A parallelogram has sides 12cm and 18cm and a contained angle of 78 degrees. Find the shortest diagonal?

1 Answer
Feb 3, 2016

The length of the shorter diagonal is #~~19.45"cm"#.

Explanation:

Let the sides of your parallelogram be

#a = 12 "cm"# and #b = 18 "cm"#.

and your angle be

#gamma = 78^@#, the angle between #a# and #b# (or #b# and #a#)

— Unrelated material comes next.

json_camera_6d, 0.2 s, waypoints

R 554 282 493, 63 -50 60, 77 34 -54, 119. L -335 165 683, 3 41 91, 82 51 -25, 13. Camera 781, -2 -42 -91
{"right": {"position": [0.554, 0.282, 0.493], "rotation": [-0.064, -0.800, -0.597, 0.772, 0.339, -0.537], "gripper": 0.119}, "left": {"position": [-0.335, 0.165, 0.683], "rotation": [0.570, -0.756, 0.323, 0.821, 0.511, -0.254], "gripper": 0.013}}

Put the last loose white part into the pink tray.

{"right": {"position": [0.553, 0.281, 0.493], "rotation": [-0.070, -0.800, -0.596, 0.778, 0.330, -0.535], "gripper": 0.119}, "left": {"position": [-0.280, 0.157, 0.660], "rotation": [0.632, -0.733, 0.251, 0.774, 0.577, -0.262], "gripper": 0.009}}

As two adjacent angles in a parallelogram are suplementary, we know that the adjacent angle to #gamma# is

#beta = 180^@ - gamma = 180^@ - 78^@ = 102^@#

Now, we can use the law of cosines to compute both diagonals in the parallelogram.

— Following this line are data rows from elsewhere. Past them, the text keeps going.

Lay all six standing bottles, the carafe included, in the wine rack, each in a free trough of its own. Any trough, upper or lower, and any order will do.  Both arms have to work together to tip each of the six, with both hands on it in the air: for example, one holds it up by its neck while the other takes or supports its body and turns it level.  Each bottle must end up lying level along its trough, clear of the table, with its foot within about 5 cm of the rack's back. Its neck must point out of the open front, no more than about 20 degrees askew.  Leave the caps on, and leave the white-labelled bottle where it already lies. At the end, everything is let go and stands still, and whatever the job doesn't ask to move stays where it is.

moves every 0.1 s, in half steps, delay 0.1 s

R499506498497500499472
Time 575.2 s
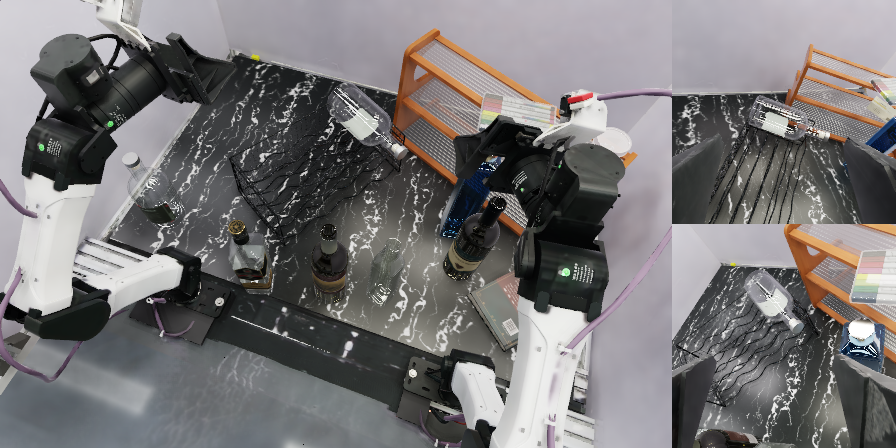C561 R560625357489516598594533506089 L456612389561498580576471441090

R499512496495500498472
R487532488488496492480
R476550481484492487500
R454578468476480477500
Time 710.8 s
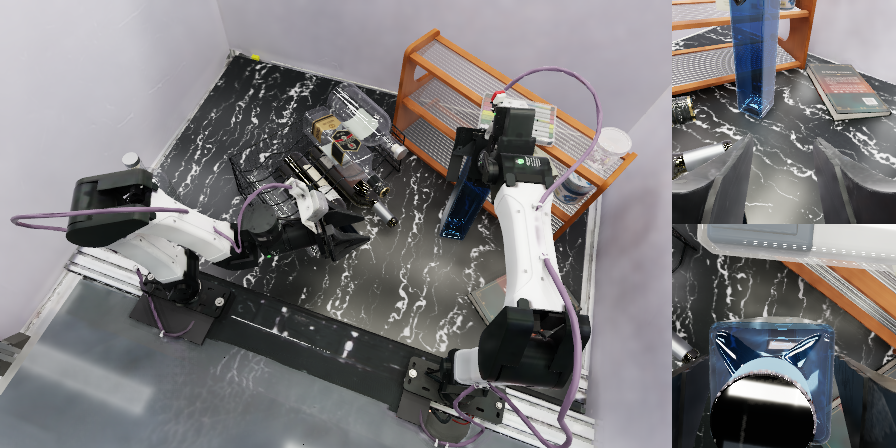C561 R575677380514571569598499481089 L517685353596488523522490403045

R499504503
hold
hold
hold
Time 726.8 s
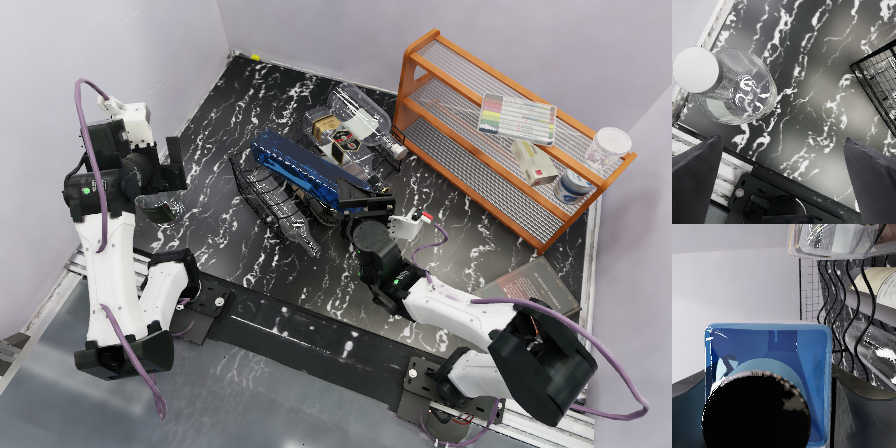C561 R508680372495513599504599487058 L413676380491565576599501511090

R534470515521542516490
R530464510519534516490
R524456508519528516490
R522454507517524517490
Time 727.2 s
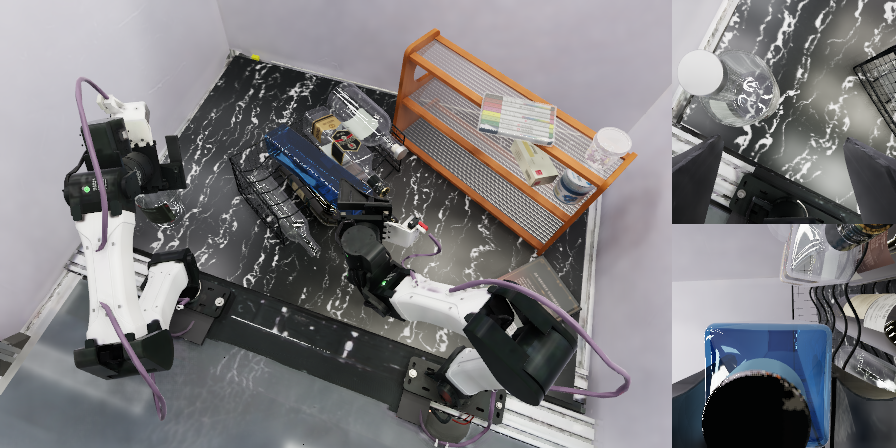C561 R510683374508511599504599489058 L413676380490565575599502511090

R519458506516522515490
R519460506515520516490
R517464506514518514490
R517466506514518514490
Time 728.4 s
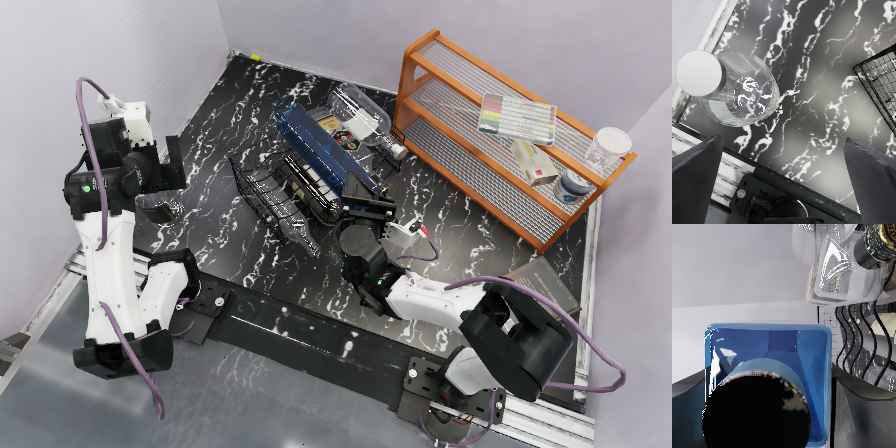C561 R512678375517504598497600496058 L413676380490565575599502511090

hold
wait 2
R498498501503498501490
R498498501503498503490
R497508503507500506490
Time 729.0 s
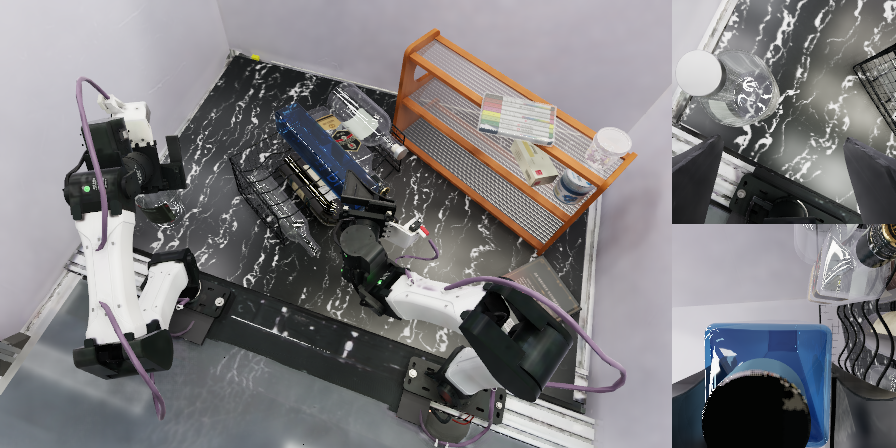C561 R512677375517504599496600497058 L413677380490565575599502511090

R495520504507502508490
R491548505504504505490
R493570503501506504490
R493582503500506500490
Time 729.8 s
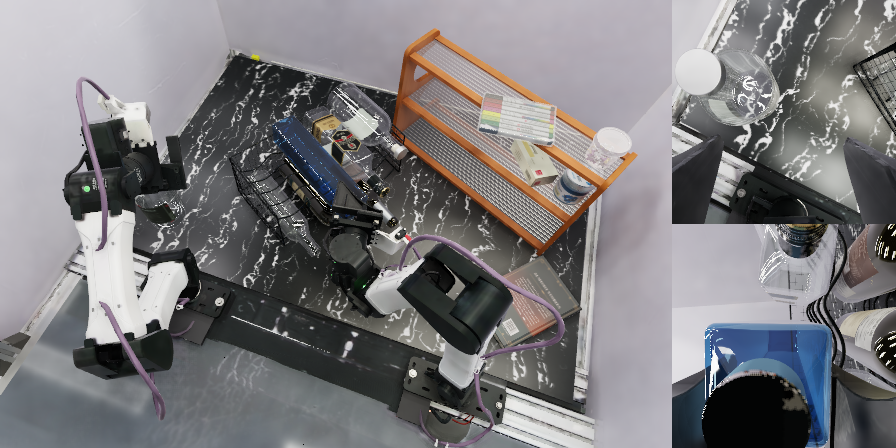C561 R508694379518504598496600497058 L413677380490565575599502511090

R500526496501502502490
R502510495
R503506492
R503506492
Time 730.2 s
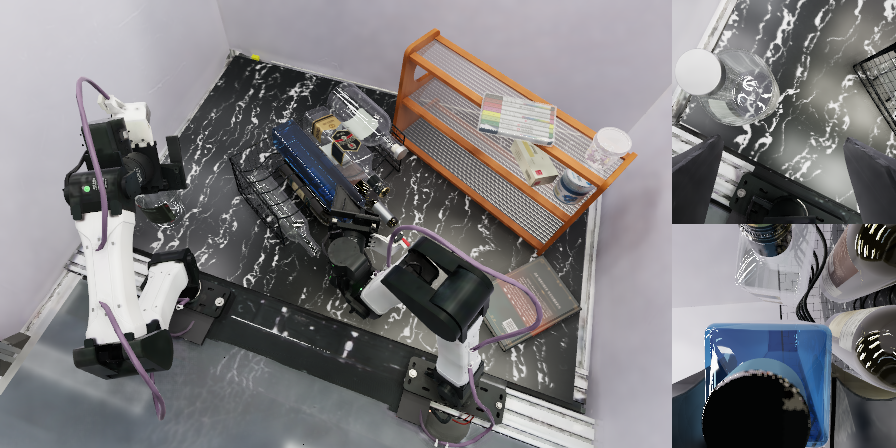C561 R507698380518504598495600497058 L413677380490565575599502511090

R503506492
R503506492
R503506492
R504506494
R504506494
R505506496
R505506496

Let #d# be the diagonal opposite to #gamma# and #e# be the diagonal opposite to #beta#.

The law of cosines states:

#d^2 = a^2 + b^2 - 2ab * cos(gamma)#

#e^2 = a^2 + b^2 - 2ab * cos(beta)#

Thus, we can compute the lengths of the diagonals as follows:

#d^2 = 12^2 + 18^2 - 2 * 12 * 18 * cos(78^@)#

# = 144 + 324 - 432 * cos(78^@)#

# ~~ 468 - 432 * 0.208#

# ~~ 378.18#

# => d ~~ 19.45 "cm"#

And for the other diagonal,

#e^2 = 12^2 + 18^2 - 2 * 12 * 18 * cos(102^@)#

# = 468 - 432 * (-0.208) #

# ~~ 557.82#

# => e ~~ 23.62 "cm"#

Thus, the length of the shorter diagonal is #~~19.45"cm"#.